Hello, thank you very much for seeing this question. Recently, when using DGL’s distribution, I encountered some places that I don’t understand. I hope someone can help me answer it.
- For the partitions of the metis and random algorithms, I saw such outputs when I ran them. According to my understanding, it should indicate that the vertices and samples are completely in this partition. Then I don’t quite understand why the random algorithm that seems to have a better hit rate takes longer to calculate.
#metis
part 0, train: 38358 (local: 34303), val: 5958 (local: 5958), test: 13926 (local: 13926)

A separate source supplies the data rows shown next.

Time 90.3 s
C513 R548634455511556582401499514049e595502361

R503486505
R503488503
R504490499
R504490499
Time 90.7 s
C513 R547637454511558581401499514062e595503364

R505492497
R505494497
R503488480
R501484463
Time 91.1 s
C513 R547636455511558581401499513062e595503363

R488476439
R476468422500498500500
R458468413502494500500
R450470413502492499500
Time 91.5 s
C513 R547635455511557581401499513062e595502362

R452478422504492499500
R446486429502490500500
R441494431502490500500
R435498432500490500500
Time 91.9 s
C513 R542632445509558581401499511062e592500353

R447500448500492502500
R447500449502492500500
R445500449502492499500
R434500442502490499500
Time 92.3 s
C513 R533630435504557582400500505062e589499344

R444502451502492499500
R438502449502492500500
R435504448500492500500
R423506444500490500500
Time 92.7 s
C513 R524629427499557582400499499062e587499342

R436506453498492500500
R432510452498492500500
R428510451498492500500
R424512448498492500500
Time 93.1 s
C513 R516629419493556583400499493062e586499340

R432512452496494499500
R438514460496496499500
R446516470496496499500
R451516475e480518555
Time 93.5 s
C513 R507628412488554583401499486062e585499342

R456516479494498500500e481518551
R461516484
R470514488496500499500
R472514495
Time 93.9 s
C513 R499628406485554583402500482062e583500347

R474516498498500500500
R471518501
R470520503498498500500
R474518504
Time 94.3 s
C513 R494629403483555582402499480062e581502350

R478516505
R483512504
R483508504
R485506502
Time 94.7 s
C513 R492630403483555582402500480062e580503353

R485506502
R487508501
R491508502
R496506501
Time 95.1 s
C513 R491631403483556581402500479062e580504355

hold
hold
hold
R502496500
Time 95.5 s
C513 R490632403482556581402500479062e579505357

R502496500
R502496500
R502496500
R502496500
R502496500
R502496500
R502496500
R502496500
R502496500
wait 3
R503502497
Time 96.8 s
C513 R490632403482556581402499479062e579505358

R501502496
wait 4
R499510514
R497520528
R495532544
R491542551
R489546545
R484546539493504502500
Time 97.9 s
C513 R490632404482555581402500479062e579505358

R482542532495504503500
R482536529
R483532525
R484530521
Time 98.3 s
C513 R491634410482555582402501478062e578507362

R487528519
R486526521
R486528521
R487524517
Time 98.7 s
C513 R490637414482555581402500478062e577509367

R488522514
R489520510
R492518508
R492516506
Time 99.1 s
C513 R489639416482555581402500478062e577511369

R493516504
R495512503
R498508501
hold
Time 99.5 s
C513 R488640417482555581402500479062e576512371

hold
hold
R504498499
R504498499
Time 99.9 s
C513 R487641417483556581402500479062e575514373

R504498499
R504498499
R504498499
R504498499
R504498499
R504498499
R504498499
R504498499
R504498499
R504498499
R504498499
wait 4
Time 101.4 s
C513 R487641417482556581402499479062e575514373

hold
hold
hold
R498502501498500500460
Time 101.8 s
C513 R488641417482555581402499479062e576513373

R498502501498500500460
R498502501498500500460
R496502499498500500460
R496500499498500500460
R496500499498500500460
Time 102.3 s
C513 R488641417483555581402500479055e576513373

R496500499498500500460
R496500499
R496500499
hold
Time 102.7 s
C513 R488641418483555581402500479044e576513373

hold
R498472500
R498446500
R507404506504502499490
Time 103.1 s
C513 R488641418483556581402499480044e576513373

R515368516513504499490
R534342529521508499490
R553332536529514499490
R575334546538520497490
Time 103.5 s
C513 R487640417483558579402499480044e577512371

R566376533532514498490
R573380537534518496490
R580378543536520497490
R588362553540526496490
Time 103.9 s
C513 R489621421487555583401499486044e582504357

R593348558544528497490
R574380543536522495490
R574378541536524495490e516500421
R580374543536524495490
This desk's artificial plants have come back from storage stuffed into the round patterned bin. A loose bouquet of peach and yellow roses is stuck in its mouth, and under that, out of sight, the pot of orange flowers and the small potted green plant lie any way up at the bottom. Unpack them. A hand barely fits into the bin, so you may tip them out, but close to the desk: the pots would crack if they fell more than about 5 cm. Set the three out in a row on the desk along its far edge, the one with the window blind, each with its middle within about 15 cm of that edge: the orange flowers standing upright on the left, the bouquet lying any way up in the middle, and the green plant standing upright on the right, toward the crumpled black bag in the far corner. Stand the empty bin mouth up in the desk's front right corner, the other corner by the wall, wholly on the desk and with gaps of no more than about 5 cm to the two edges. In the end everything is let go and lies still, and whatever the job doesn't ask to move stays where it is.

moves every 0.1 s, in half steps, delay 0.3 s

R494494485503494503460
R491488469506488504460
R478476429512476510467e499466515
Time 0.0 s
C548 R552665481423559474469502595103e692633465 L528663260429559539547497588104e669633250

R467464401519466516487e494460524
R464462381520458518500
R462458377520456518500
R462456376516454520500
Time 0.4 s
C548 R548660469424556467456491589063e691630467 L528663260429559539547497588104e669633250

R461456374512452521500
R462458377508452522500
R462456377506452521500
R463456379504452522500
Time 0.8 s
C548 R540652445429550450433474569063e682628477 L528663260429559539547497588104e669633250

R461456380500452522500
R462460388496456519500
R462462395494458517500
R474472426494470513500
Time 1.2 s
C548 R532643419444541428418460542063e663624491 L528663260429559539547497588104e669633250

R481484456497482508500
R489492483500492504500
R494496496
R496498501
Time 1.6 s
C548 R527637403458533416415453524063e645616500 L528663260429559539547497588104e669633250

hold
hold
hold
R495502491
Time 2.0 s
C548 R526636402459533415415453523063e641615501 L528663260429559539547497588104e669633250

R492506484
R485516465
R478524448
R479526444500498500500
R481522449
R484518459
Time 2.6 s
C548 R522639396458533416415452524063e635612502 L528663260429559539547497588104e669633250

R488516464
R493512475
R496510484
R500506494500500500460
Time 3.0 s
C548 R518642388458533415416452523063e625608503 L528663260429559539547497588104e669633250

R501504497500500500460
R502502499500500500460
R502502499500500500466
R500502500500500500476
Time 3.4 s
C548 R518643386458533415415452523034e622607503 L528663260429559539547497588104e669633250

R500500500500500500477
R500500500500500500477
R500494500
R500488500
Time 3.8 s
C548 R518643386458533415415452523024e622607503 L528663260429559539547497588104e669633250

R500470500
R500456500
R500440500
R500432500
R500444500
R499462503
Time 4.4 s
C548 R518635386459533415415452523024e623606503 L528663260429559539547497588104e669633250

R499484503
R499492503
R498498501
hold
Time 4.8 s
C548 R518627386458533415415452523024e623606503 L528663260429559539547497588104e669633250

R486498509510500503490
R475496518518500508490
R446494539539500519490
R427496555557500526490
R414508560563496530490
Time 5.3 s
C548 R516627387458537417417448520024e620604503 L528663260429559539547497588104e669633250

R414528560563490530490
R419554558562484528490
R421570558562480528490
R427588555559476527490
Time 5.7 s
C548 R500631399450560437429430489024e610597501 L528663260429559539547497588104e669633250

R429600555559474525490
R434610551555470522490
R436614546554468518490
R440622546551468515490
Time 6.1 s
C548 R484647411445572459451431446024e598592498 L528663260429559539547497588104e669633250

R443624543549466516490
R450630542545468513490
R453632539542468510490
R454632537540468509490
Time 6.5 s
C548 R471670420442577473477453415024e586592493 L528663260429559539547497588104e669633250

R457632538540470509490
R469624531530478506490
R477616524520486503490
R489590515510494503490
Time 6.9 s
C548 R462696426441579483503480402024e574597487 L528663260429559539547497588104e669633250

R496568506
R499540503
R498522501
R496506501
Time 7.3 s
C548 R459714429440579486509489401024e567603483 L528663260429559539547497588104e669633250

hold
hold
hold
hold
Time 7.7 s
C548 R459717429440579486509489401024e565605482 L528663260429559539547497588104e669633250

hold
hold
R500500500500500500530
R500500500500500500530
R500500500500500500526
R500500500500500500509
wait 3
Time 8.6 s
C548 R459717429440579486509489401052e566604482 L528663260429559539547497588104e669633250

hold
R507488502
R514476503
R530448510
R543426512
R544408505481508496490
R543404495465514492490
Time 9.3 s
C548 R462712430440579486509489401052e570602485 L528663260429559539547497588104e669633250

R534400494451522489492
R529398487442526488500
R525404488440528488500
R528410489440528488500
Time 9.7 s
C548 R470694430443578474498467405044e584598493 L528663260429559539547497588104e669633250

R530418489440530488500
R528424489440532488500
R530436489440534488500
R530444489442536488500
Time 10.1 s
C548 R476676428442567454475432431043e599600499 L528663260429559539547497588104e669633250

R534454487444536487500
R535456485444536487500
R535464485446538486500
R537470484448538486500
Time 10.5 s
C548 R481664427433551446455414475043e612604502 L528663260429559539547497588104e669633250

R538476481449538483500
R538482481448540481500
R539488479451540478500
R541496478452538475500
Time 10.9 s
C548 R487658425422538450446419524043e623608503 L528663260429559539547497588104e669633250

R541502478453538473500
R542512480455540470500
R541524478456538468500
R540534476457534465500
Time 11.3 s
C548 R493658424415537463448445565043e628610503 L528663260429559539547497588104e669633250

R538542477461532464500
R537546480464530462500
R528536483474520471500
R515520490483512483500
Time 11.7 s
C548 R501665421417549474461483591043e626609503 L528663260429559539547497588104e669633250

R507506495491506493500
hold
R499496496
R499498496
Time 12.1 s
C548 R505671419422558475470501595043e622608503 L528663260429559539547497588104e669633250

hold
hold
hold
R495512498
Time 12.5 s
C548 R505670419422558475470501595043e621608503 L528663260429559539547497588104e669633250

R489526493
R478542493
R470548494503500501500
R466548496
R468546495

part 1, train: 38358 (local: 36497), val: 5958 (local: 5314), test: 13926 (local: 12176)
…
#random
part 0, train: 38358 (local: 38358), val: 5958 (local: 5844), test: 13926 (local: 13920)
part 2, train: 38358 (local: 38152), val: 5958 (local: 5958), test: 13926 (local: 13750)
…
- After running the metis algorithm partition and graphsage multiple times, I found that the hit rate of each vertex seems to be different every time. Of course, the time efficiency is better when the hit rate is high. But I’m curious what causes the difference in the partition hit ratio. In my understanding, the metis algorithm and the training set and verification set are all determined, so shouldn’t the result of the partition be the same every time?
3.Sampling node, I always think that the process of sampling and feature extraction occurs in dataloader = DistDataLoader(args), but according to the running situation, it seems that feature extraction occurs in the process of enumerate(dataloader)? I probably don’t know much about the internal implementation of this.